Initial Guessing Bias

If we pass a binary dataset through an untrained network,

 does it assign half of the examples to each classor does it privilege one class

The answer depends on the architecture.

Things that we already know: 

 We prove that untrained neural networks can unevenly distribute their guesses among different classes. This is due to a node-permutation symmetry breaking, caused by architectural elements such as activations, depth and max-pooling. 

Some of the questions we want to address:

 Once we understand how architecture design causes predictive bias on an untrained neural network, a question that naturally arises is how the bias affects the learning dynamics. In this direction, it may be interesting to exploit Initial Guessing Bias (IGB) to counterbalance other effects (e.g., class imbalance) to improve performance.

Our work shows how the design of a neural network can bring out IGB. At the same time, however, our analysis shows how input distribution also plays a key role in the phenomenon.

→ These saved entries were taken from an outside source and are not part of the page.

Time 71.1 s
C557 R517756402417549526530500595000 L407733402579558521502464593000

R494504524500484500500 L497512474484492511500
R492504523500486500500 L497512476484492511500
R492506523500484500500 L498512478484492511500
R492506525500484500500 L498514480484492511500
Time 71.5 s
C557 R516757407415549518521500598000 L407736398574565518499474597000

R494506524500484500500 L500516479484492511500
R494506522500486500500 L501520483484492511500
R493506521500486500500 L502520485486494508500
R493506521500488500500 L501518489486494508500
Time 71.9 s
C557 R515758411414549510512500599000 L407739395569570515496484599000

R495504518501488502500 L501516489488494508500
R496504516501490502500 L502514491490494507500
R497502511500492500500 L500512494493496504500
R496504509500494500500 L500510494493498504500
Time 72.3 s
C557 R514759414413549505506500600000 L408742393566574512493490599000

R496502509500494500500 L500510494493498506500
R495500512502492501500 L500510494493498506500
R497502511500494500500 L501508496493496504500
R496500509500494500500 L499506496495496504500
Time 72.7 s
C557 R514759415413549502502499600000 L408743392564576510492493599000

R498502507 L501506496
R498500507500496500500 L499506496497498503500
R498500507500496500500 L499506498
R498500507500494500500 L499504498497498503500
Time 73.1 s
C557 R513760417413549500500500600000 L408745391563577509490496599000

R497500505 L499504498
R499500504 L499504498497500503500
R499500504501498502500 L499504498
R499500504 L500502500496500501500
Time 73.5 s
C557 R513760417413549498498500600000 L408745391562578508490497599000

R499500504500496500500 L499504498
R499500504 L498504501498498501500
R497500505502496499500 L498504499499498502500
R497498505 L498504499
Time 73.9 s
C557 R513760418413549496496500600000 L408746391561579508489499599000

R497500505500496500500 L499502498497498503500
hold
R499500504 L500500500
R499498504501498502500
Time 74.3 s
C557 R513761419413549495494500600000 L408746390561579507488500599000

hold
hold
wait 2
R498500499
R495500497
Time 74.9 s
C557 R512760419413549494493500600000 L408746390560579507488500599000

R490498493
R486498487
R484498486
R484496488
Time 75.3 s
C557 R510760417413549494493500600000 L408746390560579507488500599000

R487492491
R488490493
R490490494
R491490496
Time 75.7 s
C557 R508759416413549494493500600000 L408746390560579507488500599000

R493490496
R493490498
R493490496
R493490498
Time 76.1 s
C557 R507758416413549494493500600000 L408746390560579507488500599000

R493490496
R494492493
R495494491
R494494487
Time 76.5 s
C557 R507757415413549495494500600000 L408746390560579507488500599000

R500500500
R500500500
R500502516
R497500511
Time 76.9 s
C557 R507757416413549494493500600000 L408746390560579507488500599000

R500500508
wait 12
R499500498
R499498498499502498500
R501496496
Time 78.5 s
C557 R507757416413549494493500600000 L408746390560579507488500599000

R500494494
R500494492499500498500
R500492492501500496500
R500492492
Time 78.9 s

A more in-depth study of the interplay between these two elements, in addition to further complementing the understanding of IGB, may be an important first step in including modeling of real data in the analysis. Understanding the role of dataset distribution could also inform about pre-processing procedures (e.g., how to standardize the dataset).

Our analysis succeeds in quantitatively describing IGB on multilayer perceptron (MLP) and using a Gaussian blob as input. Since the phenomenon is empirically observed on broader settings, the natural next step is to extend our analysis on them.

The condition driving the emergence of IGB suggests how some forms of network regularization might be effective in eliminating IGB. Understanding the effect of regularizations on the phenomenon can then inform about whether or not they should be included in the network design, depending on whether or not we want to eliminate IGB.